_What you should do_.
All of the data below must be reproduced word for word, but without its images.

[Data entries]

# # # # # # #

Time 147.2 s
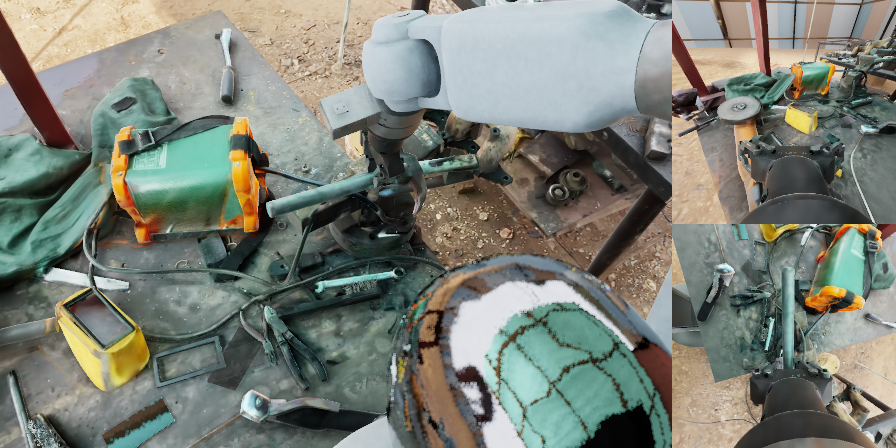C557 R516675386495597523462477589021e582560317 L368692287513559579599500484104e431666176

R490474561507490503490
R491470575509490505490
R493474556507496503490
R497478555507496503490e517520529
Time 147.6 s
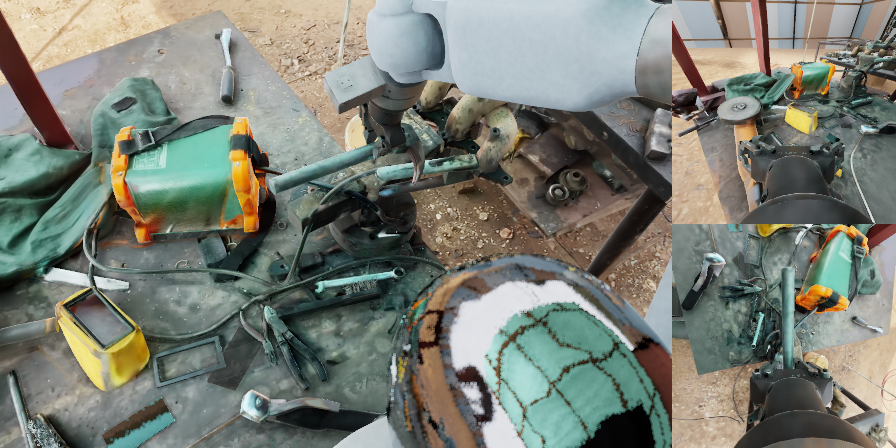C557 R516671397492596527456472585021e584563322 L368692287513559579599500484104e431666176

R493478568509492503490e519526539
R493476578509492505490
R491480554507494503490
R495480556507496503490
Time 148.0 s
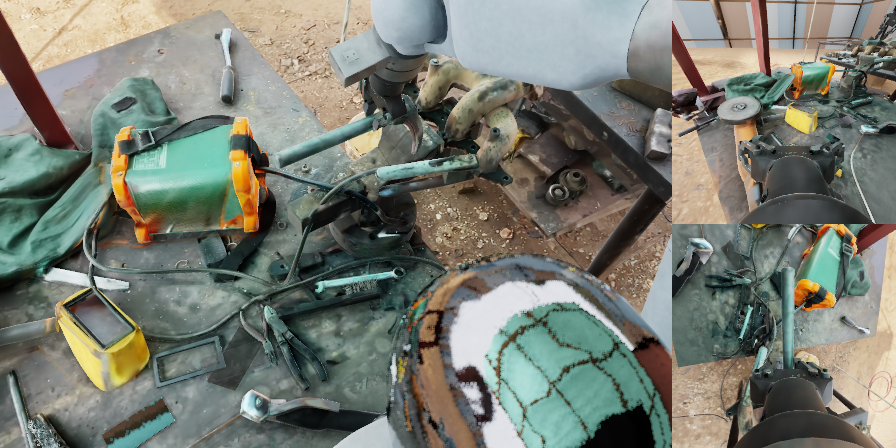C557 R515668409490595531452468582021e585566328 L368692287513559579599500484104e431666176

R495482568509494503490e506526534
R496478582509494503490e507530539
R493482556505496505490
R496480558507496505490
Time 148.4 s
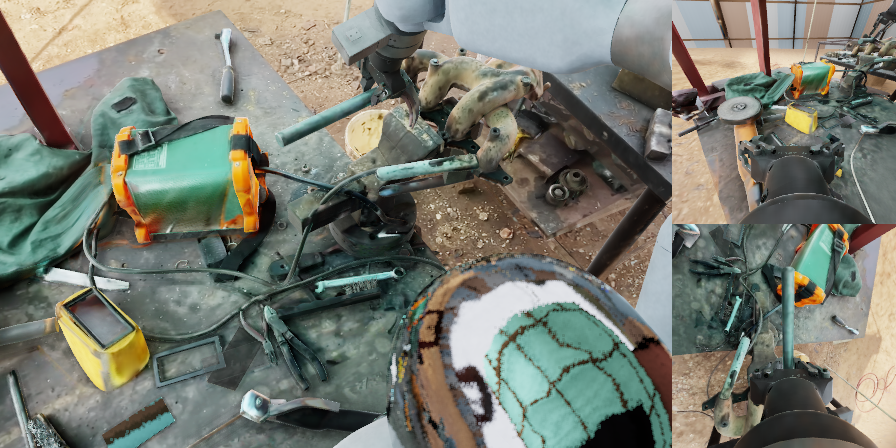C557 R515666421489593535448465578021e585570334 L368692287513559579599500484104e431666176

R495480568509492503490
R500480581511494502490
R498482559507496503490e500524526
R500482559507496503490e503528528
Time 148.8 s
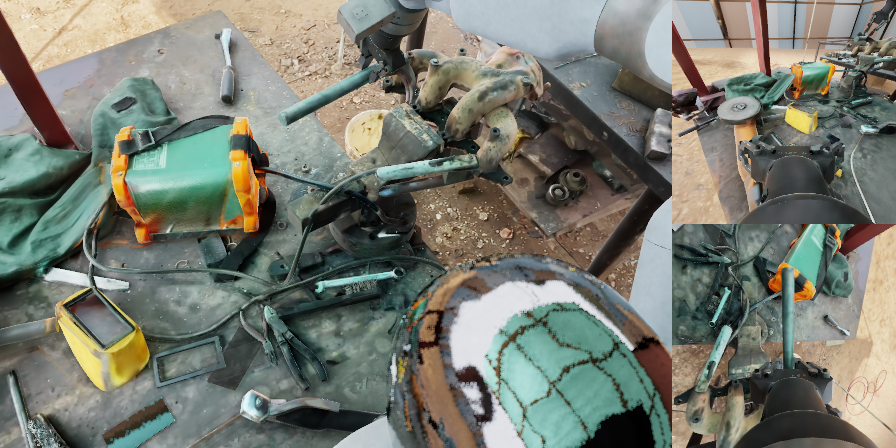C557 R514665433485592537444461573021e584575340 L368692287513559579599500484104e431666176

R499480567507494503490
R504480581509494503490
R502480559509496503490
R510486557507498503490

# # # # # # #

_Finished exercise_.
Time 147.2 s
C557 R516675386495597523462477589021e582560317 L368692287513559579599500484104e431666176

R490474561507490503490
R491470575509490505490
R493474556507496503490
R497478555507496503490e517520529
Time 147.6 s
C557 R516671397492596527456472585021e584563322 L368692287513559579599500484104e431666176

R493478568509492503490e519526539
R493476578509492505490
R491480554507494503490
R495480556507496503490
Time 148.0 s
C557 R515668409490595531452468582021e585566328 L368692287513559579599500484104e431666176

R495482568509494503490e506526534
R496478582509494503490e507530539
R493482556505496505490
R496480558507496505490
Time 148.4 s
C557 R515666421489593535448465578021e585570334 L368692287513559579599500484104e431666176

R495480568509492503490
R500480581511494502490
R498482559507496503490e500524526
R500482559507496503490e503528528
Time 148.8 s
C557 R514665433485592537444461573021e584575340 L368692287513559579599500484104e431666176

R499480567507494503490
R504480581509494503490
R502480559509496503490
R510486557507498503490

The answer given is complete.